Soil science blog

Why beneficial microbes are crucial to rebuilding disturbed soils

Once a mining site or infrastructure project is complete, re-establishing the vegetation on the desolate landscape left behind can be challenging to say the least.

We put this down to the fact that earthworks destroy soil health and the soil microbiome, and that this disturbance and de-vegetation process degrades soil quality and structure and depletes soil of carbon and other critical nutrients.

Our scientists have examined many post-mining and construction projects around Australia and some of the key constraints that they’ve found include: soil that is low in carbon, sodic (high in sodium) and highly dispersive, hydrophobic, minerally depleted and with poor biological diversity. These issues can impact negatively on plant productivity and self-sustainability.

We have been able to solve and overcome these pre-existing challenges by leveraging the synergy between plants and the soil microbiome. A major key to rebuilding and sustaining soil health when it’s been depleted and degraded by man-made processes comes down to tiny micro-organisms called beneficial microbes.

Beneficial Microbes have the power to help overcome these hurdles quickly by:

  • Building healthy carbon-rich soil
  • Increasing the soil’s capacity to retain water
  • Improving water filtration rates
  • Cycling and releasing locked-up nutrients in the soil (microbes can help these dormant nutrients become bioavailable to plant life)
  • Balancing pH and calcium-magnesium ratios; and
  • Ultimately improving soil health, soil structure and soil quality for sustainable plant growth.

How do you get these microbes to work their magic? It all starts with clever soil science that’s holistic in its approach. But let’s park that for a moment. Firstly, let’s discuss conventional revegetation methods that people have relied on in the past.

What people usually do (which doesn’t work so well on mining or infrastructure sites)

Typically, when someone wants to try to ‘fix’ dead soil and get things growing again, they’ll start by adding high rates of soil conditioners like gypsum and/or lime and soluble fertiliser. This is also generally what a conventional farmer would do.

Your typical agronomist has been trained to look at soil through a farmer’s lens with a view to growing agricultural crops or pasture for animals. The traditional approach is to chemically correct the soil so that plants can establish using multiple units of soluble fertiliser (and usually in the form of NPK) – but beneficial soil biology is generally never considered. This is how agronomists have been taught to solve the problem at university. There’s nothing wrong in principle with this approach when you’re trying to farm the land where the soil hasn’t been significantly disturbed, but that’s not what we’re trying to do here.

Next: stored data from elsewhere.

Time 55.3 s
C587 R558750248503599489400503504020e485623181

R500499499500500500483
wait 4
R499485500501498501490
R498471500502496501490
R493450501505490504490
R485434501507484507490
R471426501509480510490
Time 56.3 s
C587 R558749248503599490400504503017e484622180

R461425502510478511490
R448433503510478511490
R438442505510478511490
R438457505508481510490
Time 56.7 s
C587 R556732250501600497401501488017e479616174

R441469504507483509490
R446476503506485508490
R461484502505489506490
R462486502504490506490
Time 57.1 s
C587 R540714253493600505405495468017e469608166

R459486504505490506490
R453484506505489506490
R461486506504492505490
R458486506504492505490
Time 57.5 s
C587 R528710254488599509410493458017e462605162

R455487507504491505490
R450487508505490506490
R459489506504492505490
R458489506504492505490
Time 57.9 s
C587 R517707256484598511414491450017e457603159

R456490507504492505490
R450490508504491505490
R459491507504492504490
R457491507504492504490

When revegetating Australian sites ravaged by mining or infrastructure, we’re dealing with highly disturbed, structurally-damaged, out-of-balance soils and we need to take a regenerative  approach. This is a very different soil type that needs special attention to establish vegetation. The idea is to plant a native grass species to provide a long-term, self-sustaining outcome.

The problem is that application of heavy rates of gypsum and lime when combined with dolomite and compost (at rates above 10+ ton of combined soil conditioners) can be very expensive and can be difficult to implement.

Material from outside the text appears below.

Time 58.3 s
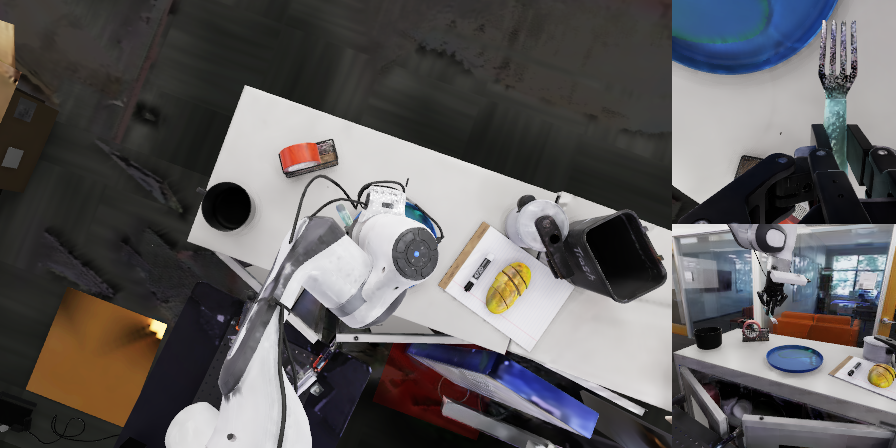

Take Gypsum for example which is commonly used to correct sodicity in sodic soils. If you don’t effectively flush it through the soil profile with large volumes of water, you generally don’t get the desired effect of breaking the sodium from the clay particle. By missing this critical step, you can create further challenges with nutrient lock-up and soil compaction.

Added to that is the small matter of compost. If your compost is not fully mature, you’re introducing unstable organic matter that still needs to break down further to become stable and useful. This creates a situation where you can burn more carbon initially, which in turn creates a nitrogen drawdown issue that’s extremely difficult to manage – and can be detrimental to plants.

Adding a soluble fertiliser to the mix means that a large percentage of it will potentially simply wash past the plant’s root system and leach into the environment. This creates a costly high-maintenance scenario where the fertiliser needs to be reapplied again and again – potentially resulting in a non-self-sustaining outcome.

Traditional wisdom says that when you apply soluble fertiliser, there are plenty of nutrients available (though usually only NPK) – and by default microbes are not needed. But what happens when these soluble nutrients bypass the root system altogether without being taken up and doing their job? Not only are these nutrients potentially wasted, but they can then become an environmental contamination issue. As a self-sustaining option, this is where incorporation of beneficial microbes in the system makes sense.

The power of beneficial microbes

These microbes have the ability to help balance soil quickly. Briefly, here’s how: beneficial  microbes are living organisms that survive by nutrient cycling and thrive by creating a symbiotic relationship between the plant and themselves – forming the plant-associated microbiome. The plant provides carbon sugars (carbohydrates derived via photosynthesis) to the microbes, and the microbes in turn supply nutrients back to the plant in return for those carbon sugars. This goes on and on in a dynamic and beautifully balanced partnership.

Without this symbiotic relationship, it’s very challenging to establish a long term, self-sustaining outcome that doesn’t require a constant and costly maintenance program involving the reapplication of fertiliser.